On Bios, Toward a Bio of James P. Ascher

James P. Ascher

Posted on 01 Oct 2015

I don’t want to disappoint the curious reader coming to this page seeking enlightenment, but I don’t know the rules for writing in the genre of the bio. In the spirit of the readers of the Earl of Shaftesbury, who writes about the nature of prefaces as a preface to his Characteristics, forgive me for thinking through the genre as an answer.

What is a “bio” and what role does it have?

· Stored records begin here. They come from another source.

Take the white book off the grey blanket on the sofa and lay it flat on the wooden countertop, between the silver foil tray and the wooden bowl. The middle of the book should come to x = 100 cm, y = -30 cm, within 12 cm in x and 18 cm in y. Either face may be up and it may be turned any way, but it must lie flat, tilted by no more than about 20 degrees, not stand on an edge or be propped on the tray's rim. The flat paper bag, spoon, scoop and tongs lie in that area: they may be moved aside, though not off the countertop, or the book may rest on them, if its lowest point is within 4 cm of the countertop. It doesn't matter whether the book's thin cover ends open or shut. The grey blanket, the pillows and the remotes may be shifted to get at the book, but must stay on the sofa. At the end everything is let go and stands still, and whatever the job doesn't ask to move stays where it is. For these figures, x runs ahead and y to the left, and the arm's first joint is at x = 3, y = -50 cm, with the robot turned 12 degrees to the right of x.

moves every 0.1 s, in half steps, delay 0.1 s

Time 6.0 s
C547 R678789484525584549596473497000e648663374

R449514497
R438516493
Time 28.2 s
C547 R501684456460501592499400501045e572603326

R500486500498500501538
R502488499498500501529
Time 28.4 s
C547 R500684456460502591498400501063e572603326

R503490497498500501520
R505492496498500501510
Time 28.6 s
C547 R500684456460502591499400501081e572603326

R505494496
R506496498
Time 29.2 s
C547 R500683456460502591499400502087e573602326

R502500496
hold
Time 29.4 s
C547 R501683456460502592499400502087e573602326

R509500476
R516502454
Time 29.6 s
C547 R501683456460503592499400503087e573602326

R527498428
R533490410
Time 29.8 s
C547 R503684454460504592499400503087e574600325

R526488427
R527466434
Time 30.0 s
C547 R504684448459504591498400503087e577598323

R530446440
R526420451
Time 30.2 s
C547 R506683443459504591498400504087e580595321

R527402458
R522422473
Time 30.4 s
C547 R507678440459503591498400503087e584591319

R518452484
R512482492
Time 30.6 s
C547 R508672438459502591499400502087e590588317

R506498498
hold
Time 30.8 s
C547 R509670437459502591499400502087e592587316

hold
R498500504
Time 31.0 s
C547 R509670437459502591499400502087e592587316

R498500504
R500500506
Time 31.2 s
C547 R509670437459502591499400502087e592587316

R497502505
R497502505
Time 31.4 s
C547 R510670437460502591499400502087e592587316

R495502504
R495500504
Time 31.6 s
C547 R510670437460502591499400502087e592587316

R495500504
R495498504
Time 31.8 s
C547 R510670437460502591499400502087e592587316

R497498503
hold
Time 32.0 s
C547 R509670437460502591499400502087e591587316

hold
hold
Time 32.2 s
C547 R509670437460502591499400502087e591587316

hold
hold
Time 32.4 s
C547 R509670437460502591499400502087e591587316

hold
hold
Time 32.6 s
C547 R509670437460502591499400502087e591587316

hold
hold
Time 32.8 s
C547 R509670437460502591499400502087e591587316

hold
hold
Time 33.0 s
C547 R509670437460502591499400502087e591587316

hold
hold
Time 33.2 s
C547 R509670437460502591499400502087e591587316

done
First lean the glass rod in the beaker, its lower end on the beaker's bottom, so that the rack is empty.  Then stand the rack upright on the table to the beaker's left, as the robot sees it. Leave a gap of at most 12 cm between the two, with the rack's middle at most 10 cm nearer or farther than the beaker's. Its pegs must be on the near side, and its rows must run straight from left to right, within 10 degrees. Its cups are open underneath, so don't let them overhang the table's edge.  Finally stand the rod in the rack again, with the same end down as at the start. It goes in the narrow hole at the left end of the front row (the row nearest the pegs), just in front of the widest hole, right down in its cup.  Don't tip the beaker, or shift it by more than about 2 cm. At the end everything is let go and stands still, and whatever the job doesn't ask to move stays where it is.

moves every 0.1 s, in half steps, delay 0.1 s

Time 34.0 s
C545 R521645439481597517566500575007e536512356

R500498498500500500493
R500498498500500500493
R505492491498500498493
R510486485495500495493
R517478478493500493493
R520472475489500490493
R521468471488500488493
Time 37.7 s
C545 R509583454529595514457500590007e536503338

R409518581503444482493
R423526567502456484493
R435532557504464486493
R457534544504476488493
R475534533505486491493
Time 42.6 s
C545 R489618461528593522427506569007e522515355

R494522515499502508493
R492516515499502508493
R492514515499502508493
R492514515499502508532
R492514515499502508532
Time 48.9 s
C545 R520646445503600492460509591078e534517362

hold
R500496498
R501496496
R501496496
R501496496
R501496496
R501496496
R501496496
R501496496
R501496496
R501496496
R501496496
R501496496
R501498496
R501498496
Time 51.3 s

It seems to be a shortening of biography, a literary form drawing on the hagiography, but made sleek for a bright internet future. The OED tells us that the word appears as early as 1925, but in all three quotes it is a biography written by one person about another. Google Ngrams seems to agree that the word takes-off between 1900 and 1920. In the context of journalism, it seems to suggest something short, which an abbreviation of a perfectly sensible English word into three letters also points at. So, it seems that bios are short.

Whence does the self-written bio come from?

There’s no obvious souce that I know of, but looking through the Corpus of American English, which covers 450 million words from 1990-2012, I note that “[app*] bio”—that is a possessive and the word “bio”—occurs eighty times: twenty-three times as “your bio,” forty-three times as “his” or “her” bio, nine times as “my” bio, thrice as “their” bio, and twice as our bio. The bios seem to be read before an interview, posted to LinkedIn, or fabricated by other people before being commented on. It seems that the bio stands-in for some other kind of connection an invitation to ignorance. Being asked to write a bio seems to invite a sort of self-erasure, a distancing of the experience of a person. I cannot help but think of the scene from Annie Hall:

ANNIE HALL

So, can we say that writing a bio is an invitation to provide a journalistic snapshot? Does a hyper-linked periphrasis then resist summaries or is it simply an annoying abuse of systems? As the gracious reader can make this bio as short as they’d like, I’ll assume that I cannot possibly be abusing your attention, nor can I force you to participate in my digressions.

##TLDR?## Doctoral candidate in the English Department studies 18th century English literature and bibliography, including media studies; seeks new ideas, long walks with peripatetic purpose, and friends who are angels in the plenary and freaks in the interdisciplinary seminar. Also interested in the history of “big” data, resisting the Enlightenment, and your research.